All genes of the genome are not transcribed at all the time. In higher eukaryotes (such as human beings) especially, where there is a tissue-specific gene expression (such as muscle, for example), there is selective transcription of the genome. Therefore, it would be a tremendous waste of a cell’s resources to transcribe unnecessary genes. Transcription of genes needs to be controlled, so that they are transcribed only when and where they are needed. The regulatory regions of the DNA regulate the transcription of individual genes.

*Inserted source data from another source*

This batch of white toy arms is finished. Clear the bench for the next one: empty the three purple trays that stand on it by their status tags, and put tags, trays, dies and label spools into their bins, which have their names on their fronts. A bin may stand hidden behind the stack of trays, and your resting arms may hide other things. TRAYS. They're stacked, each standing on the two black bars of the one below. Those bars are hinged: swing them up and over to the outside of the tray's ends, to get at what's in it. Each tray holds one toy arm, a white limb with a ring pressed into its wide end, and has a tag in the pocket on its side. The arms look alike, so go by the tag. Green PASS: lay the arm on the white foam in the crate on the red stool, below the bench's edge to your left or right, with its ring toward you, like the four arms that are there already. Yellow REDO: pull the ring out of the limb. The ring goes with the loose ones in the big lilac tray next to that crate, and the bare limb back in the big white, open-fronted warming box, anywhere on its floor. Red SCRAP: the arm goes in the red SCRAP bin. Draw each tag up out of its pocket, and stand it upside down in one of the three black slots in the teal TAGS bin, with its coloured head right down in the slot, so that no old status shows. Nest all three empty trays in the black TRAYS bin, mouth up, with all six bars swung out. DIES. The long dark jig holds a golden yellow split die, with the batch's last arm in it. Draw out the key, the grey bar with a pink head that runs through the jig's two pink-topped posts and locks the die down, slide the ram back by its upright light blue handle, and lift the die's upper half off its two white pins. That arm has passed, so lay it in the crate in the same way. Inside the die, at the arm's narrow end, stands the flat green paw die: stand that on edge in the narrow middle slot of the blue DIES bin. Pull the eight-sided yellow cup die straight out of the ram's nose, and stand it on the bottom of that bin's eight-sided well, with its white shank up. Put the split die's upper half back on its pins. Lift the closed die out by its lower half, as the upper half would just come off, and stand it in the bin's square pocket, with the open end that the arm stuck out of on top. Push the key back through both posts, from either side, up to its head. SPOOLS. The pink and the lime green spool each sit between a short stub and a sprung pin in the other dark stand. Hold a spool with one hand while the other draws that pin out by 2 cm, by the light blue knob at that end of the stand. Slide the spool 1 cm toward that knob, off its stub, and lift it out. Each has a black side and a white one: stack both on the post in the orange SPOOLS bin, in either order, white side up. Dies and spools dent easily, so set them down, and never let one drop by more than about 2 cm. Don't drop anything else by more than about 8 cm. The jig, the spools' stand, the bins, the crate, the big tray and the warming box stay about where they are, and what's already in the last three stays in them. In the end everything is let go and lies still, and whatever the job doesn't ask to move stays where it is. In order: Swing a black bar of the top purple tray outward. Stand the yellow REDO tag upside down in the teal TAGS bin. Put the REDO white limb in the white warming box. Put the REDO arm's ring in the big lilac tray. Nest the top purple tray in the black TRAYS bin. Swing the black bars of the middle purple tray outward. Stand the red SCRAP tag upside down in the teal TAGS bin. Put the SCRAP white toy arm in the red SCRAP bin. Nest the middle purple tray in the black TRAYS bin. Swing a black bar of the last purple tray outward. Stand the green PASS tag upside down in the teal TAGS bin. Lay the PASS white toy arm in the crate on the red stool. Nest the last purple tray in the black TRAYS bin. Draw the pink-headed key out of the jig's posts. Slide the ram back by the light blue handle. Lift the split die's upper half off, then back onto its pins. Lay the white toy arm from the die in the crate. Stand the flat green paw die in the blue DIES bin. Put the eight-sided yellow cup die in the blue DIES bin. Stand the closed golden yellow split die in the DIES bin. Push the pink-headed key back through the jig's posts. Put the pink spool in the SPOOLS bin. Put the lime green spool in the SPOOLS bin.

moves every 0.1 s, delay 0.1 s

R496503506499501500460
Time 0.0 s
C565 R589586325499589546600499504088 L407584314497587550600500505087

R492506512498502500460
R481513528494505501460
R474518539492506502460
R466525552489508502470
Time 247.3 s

There are two major types of regulatory regions namely ‘promoters and enhancers’. Promoters are ‘molecular switches’ found immediately adjacent to the genes in the upstream direction. Transcription initiation takes place in the promoter region. Both prokaryotic and eukaryotic genes have promoter sequences. In prokaryotes, the sequence of a promoter is recognized by the ‘sigma (σ) factor’ of the RNA polymerase. In eukaryotes, it is recognized by specific ‘transcription factors’ (Table 4.3).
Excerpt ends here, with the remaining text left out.